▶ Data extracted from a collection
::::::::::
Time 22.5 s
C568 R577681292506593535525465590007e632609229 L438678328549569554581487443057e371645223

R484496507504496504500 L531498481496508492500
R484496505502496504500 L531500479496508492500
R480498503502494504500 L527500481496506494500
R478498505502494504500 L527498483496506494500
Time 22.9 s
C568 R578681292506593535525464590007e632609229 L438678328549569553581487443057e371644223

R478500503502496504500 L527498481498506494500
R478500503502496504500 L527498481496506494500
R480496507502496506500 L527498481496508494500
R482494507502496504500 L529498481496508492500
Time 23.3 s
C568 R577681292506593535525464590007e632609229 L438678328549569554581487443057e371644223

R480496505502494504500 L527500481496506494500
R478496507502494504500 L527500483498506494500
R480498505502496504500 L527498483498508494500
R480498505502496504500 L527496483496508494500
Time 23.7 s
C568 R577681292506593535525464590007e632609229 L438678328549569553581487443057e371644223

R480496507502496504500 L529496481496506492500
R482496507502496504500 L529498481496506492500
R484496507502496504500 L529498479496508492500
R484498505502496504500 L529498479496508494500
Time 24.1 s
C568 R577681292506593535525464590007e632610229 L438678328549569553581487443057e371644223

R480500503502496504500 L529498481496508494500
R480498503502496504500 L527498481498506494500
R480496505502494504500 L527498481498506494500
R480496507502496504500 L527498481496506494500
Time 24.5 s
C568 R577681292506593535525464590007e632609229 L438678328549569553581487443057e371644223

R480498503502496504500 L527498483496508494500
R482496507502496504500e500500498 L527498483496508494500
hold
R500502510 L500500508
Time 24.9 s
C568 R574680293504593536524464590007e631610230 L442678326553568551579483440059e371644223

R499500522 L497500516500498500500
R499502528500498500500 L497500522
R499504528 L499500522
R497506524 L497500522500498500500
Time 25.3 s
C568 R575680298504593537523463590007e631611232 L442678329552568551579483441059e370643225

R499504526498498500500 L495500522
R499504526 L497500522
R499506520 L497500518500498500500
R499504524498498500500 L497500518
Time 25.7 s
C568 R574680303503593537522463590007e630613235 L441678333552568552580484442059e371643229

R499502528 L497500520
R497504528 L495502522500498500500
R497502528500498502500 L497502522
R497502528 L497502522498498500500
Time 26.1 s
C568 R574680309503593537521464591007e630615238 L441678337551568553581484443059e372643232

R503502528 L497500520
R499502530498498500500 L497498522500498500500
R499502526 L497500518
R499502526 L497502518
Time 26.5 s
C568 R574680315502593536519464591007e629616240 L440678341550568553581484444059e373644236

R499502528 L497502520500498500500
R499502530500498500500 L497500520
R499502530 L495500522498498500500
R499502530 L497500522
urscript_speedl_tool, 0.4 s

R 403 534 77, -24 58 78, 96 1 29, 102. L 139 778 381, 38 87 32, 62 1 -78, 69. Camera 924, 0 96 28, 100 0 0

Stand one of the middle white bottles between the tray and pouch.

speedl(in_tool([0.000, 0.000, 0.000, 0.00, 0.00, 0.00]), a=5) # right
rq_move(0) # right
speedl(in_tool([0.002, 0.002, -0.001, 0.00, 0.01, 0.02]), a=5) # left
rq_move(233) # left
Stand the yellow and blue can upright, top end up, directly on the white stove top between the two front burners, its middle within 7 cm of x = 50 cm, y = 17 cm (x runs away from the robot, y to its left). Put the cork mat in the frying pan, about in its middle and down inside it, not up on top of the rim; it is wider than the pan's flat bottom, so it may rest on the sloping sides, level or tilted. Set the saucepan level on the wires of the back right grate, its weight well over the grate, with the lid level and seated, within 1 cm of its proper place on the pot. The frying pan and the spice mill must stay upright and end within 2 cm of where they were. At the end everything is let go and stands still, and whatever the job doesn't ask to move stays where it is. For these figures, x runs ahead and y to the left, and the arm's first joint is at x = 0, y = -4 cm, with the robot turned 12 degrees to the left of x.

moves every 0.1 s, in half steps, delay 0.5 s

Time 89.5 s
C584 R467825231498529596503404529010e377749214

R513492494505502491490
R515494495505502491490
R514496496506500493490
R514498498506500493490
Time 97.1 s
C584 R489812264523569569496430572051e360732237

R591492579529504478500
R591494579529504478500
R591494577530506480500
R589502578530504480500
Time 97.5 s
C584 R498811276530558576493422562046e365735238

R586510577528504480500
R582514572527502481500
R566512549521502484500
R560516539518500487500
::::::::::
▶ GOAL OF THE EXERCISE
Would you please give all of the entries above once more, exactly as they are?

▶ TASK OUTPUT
Time 22.5 s
C568 R577681292506593535525465590007e632609229 L438678328549569554581487443057e371645223

R484496507504496504500 L531498481496508492500
R484496505502496504500 L531500479496508492500
R480498503502494504500 L527500481496506494500
R478498505502494504500 L527498483496506494500
Time 22.9 s
C568 R578681292506593535525464590007e632609229 L438678328549569553581487443057e371644223

R478500503502496504500 L527498481498506494500
R478500503502496504500 L527498481496506494500
R480496507502496506500 L527498481496508494500
R482494507502496504500 L529498481496508492500
Time 23.3 s
C568 R577681292506593535525464590007e632609229 L438678328549569554581487443057e371644223

R480496505502494504500 L527500481496506494500
R478496507502494504500 L527500483498506494500
R480498505502496504500 L527498483498508494500
R480498505502496504500 L527496483496508494500
Time 23.7 s
C568 R577681292506593535525464590007e632609229 L438678328549569553581487443057e371644223

R480496507502496504500 L529496481496506492500
R482496507502496504500 L529498481496506492500
R484496507502496504500 L529498479496508492500
R484498505502496504500 L529498479496508494500
Time 24.1 s
C568 R577681292506593535525464590007e632610229 L438678328549569553581487443057e371644223

R480500503502496504500 L529498481496508494500
R480498503502496504500 L527498481498506494500
R480496505502494504500 L527498481498506494500
R480496507502496504500 L527498481496506494500
Time 24.5 s
C568 R577681292506593535525464590007e632609229 L438678328549569553581487443057e371644223

R480498503502496504500 L527498483496508494500
R482496507502496504500e500500498 L527498483496508494500
hold
R500502510 L500500508
Time 24.9 s
C568 R574680293504593536524464590007e631610230 L442678326553568551579483440059e371644223

R499500522 L497500516500498500500
R499502528500498500500 L497500522
R499504528 L499500522
R497506524 L497500522500498500500
Time 25.3 s
C568 R575680298504593537523463590007e631611232 L442678329552568551579483441059e370643225

R499504526498498500500 L495500522
R499504526 L497500522
R499506520 L497500518500498500500
R499504524498498500500 L497500518
Time 25.7 s
C568 R574680303503593537522463590007e630613235 L441678333552568552580484442059e371643229

R499502528 L497500520
R497504528 L495502522500498500500
R497502528500498502500 L497502522
R497502528 L497502522498498500500
Time 26.1 s
C568 R574680309503593537521464591007e630615238 L441678337551568553581484443059e372643232

R503502528 L497500520
R499502530498498500500 L497498522500498500500
R499502526 L497500518
R499502526 L497502518
Time 26.5 s
C568 R574680315502593536519464591007e629616240 L440678341550568553581484444059e373644236

R499502528 L497502520500498500500
R499502530500498500500 L497500520
R499502530 L495500522498498500500
R499502530 L497500522
urscript_speedl_tool, 0.4 s

R 403 534 77, -24 58 78, 96 1 29, 102. L 139 778 381, 38 87 32, 62 1 -78, 69. Camera 924, 0 96 28, 100 0 0

Stand one of the middle white bottles between the tray and pouch.

speedl(in_tool([0.000, 0.000, 0.000, 0.00, 0.00, 0.00]), a=5) # right
rq_move(0) # right
speedl(in_tool([0.002, 0.002, -0.001, 0.00, 0.01, 0.02]), a=5) # left
rq_move(233) # left
Stand the yellow and blue can upright, top end up, directly on the white stove top between the two front burners, its middle within 7 cm of x = 50 cm, y = 17 cm (x runs away from the robot, y to its left). Put the cork mat in the frying pan, about in its middle and down inside it, not up on top of the rim; it is wider than the pan's flat bottom, so it may rest on the sloping sides, level or tilted. Set the saucepan level on the wires of the back right grate, its weight well over the grate, with the lid level and seated, within 1 cm of its proper place on the pot. The frying pan and the spice mill must stay upright and end within 2 cm of where they were. At the end everything is let go and stands still, and whatever the job doesn't ask to move stays where it is. For these figures, x runs ahead and y to the left, and the arm's first joint is at x = 0, y = -4 cm, with the robot turned 12 degrees to the left of x.

moves every 0.1 s, in half steps, delay 0.5 s

Time 89.5 s
C584 R467825231498529596503404529010e377749214

R513492494505502491490
R515494495505502491490
R514496496506500493490
R514498498506500493490
Time 97.1 s
C584 R489812264523569569496430572051e360732237

R591492579529504478500
R591494579529504478500
R591494577530506480500
R589502578530504480500
Time 97.5 s
C584 R498811276530558576493422562046e365735238

R586510577528504480500
R582514572527502481500
R566512549521502484500
R560516539518500487500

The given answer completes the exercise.